Talking in fast cars
Certainly one of the signs of the modern age is the speed with which we travel. Add to that the speed of our communications, especially with cell phones now, and we can see that all the drama and complications of life are that much more amplified. Two movies—one from 50 years ago, the other brand new—exemplify this tendency in both fascinating and distressing ways.
“Il Sorpasso” (1962), an Italian film directed by Dino Risi just recently released on DVD by the Criterion Collection, is a simple story: it’s a hot summer day, and a hyperactive young man, Bruno, in a slightly beat-up sports car, sees Roberto, a law student, in his apartment window. Bruno needs to call his friends, whom he’s missed. He asks Roberto, a somewhat timid and quiet fellow who isn’t quite sure how to handle this whirlwind character, who says yes. Before either of them know it, they are on the open road and leaving Rome—the Italian countryside beckons, and Bruno, who refuses to be stuck behind any vehicle, uses his rather musical (and obnoxious) horn, and his engine, to get his way. Stops pile on stops, with a gas station, German women, priests and nuns, fish soup, relatives and an ex-wife all part of the quickly moving plot. Roberto, who keeps wanting to go home to study, nevertheless can’t help but enjoy himself with this man who never stops going. The film will strike some as tonally shocking—what starts out as light-hearted turns into something else before the end comes, and that change certainly makes “Il Sorpasso” stand out—especially when one compares it to most mainstream American movies.

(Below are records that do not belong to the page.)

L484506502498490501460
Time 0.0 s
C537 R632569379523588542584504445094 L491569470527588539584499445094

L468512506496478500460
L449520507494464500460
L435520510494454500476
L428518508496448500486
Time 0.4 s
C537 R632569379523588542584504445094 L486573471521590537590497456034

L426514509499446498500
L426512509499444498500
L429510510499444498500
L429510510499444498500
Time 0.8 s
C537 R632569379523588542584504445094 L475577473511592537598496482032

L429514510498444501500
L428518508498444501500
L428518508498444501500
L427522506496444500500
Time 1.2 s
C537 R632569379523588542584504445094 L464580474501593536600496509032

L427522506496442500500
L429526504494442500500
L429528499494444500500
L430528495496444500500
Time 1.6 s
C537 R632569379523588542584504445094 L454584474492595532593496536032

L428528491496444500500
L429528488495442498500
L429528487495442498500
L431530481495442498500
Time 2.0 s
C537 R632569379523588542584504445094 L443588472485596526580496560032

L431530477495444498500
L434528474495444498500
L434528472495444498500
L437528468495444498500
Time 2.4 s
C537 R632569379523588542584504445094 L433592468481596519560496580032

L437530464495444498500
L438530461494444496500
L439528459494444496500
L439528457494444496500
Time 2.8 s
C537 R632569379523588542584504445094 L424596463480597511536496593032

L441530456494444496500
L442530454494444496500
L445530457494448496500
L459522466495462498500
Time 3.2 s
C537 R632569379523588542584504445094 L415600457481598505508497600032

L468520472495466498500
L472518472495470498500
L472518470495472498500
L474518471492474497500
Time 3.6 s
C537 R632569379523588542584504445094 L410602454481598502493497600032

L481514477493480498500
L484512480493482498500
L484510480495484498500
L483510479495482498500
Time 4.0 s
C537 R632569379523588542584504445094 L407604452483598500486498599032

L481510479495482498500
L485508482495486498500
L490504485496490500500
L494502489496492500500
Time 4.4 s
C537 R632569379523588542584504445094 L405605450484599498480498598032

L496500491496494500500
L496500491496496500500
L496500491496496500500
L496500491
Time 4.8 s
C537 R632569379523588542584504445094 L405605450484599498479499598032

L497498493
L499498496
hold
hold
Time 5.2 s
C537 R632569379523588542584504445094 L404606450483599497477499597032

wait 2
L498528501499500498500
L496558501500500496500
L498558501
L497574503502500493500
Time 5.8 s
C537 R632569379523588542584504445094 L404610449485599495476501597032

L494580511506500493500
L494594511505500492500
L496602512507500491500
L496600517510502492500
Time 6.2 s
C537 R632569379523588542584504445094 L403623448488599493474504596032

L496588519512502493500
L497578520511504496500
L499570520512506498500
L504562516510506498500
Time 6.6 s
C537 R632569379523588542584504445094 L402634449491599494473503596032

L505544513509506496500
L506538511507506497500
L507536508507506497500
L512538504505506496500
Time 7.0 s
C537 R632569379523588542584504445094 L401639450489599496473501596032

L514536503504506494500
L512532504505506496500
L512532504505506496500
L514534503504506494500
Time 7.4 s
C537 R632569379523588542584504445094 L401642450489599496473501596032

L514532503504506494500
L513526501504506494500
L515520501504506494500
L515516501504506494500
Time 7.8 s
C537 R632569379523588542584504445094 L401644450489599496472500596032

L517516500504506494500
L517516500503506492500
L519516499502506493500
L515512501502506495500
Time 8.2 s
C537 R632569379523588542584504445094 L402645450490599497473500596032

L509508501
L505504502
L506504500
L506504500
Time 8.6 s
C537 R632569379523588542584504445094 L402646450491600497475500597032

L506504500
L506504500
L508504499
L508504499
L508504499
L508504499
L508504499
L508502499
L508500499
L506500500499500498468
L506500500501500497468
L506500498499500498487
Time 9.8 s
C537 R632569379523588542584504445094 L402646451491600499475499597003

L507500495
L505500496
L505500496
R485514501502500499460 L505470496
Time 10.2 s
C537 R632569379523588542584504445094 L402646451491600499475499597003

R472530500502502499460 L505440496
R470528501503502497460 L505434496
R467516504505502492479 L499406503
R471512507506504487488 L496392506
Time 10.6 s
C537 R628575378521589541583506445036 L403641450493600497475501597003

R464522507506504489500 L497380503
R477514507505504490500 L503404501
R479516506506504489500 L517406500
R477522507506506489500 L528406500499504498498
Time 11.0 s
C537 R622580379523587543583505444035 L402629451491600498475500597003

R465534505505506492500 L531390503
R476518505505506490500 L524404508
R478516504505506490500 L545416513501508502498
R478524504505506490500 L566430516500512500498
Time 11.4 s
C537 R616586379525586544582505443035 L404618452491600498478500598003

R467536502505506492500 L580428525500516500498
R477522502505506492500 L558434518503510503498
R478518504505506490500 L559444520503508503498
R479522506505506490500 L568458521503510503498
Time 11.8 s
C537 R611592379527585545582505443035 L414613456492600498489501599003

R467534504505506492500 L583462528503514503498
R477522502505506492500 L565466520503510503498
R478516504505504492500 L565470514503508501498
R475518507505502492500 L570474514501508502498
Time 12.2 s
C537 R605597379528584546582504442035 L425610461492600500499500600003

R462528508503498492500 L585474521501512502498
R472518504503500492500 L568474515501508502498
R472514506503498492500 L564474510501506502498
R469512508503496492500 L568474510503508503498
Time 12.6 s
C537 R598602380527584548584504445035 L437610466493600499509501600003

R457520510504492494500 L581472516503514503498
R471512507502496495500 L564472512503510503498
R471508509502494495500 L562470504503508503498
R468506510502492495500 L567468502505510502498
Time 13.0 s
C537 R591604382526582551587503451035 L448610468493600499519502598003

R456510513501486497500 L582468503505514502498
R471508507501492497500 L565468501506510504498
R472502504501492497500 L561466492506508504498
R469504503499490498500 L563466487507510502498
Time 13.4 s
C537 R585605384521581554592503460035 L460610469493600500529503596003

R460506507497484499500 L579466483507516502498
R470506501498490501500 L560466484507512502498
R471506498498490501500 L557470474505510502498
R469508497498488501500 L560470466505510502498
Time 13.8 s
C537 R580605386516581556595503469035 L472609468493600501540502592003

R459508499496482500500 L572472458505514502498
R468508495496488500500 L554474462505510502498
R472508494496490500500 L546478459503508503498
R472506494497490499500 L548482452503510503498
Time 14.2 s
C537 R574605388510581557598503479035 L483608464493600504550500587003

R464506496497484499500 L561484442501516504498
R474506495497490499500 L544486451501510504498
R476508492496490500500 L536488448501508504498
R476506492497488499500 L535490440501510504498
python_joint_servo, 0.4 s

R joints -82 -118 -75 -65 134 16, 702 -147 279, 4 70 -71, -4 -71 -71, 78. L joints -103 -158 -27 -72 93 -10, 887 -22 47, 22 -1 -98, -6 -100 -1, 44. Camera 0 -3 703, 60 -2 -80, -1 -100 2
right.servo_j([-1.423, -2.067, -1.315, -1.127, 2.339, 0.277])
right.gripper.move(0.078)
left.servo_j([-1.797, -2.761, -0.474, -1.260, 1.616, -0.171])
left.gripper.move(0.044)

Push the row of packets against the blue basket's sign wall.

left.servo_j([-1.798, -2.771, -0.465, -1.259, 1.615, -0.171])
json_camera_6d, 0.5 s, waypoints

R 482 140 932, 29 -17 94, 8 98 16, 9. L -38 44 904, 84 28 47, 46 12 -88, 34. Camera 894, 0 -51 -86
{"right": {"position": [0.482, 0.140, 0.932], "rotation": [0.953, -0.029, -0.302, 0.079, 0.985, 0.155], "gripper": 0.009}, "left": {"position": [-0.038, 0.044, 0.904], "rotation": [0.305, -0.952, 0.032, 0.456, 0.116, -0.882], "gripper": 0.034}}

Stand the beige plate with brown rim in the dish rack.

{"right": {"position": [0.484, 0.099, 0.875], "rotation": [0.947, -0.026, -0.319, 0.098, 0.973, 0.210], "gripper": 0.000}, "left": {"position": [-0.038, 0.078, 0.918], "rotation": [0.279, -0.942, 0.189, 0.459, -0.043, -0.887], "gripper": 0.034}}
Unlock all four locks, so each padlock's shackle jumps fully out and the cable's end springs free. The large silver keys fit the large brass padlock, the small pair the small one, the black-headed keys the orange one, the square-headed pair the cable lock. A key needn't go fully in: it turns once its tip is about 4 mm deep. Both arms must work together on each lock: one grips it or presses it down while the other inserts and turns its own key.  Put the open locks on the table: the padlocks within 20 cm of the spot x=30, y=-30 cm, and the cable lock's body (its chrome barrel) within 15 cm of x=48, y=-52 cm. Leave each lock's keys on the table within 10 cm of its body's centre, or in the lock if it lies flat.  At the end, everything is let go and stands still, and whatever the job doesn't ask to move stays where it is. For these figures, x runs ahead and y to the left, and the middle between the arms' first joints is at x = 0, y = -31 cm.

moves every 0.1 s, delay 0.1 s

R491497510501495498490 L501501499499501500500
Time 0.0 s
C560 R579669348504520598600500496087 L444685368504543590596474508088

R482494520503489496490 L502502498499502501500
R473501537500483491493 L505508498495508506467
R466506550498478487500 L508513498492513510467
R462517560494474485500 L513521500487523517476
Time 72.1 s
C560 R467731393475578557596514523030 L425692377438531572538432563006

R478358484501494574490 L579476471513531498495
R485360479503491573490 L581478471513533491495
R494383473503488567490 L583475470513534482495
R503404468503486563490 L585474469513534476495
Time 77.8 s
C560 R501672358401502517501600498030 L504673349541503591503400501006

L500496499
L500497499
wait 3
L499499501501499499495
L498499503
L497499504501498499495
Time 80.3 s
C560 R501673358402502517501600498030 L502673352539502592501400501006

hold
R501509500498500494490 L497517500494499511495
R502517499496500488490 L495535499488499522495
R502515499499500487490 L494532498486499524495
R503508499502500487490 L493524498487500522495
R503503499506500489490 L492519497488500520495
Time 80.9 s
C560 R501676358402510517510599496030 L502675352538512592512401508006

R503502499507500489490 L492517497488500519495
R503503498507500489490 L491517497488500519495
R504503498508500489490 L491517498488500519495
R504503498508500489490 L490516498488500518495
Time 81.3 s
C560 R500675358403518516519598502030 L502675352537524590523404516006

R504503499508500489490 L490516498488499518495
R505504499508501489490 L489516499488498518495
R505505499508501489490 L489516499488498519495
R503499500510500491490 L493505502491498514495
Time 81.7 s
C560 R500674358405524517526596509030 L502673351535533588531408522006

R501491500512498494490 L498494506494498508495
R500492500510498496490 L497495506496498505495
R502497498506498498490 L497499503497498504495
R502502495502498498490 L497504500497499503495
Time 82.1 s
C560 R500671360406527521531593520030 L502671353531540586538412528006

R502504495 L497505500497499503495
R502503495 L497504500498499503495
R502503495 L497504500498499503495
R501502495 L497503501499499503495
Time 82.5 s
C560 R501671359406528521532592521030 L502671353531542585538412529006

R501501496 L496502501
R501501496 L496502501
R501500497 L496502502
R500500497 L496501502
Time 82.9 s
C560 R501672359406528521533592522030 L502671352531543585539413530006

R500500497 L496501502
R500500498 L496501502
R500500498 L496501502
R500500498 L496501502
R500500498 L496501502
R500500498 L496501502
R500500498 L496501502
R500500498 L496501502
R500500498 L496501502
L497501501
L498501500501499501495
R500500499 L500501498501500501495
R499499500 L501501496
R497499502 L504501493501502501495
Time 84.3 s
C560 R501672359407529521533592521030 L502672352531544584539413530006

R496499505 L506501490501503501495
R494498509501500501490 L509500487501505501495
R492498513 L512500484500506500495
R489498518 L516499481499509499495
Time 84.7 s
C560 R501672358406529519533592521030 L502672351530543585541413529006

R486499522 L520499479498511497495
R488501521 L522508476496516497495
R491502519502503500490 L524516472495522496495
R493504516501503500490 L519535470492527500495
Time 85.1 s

“Locke”, a new film from England by director Steven Knight, is a simply situated, but not simplistic, drama, entirely set in the interior of a car at night. Lest you think that sounds mind-numbing—or at least more appropriate for a radio drama or a play—think again. The movie works, carried by one actor who drives the car, and helped hugely by the voices of those he loves and works with as they call him and he calls them on his very sophisticated dashboard cell phone system. The driver is Ivan, a family man, a construction manager (he builds skyscrapers), driving from somewhere in the north of England to London. He is going to a hospital there to be with a woman not his wife. He is also facing huge pressures from his employer, because the next day there will converge an armada of cement trucks on the site he’s been managing, one of the biggest projects of its kind in Europe, and he won’t be there. And because he is “connected” so completely with everyone in his life, everyone has a (disembodied) voice to scream at him, plead with him, argue with him, and maybe even console him before the end of the movie. On top of all that, there is also the (unseen and unheard) ghost of his father, who was less than stellar in that role for Ivan. As he navigates his vehicle through the night, Ivan controls access to himself, through his car and his phone, but that doesn’t mean he is free from the consequences of his actions. “Locke” takes a perfectly modern situation and runs with it—a wonderfully balanced tale about choices that, despite the trappings of its modern technology, never loses its human touch.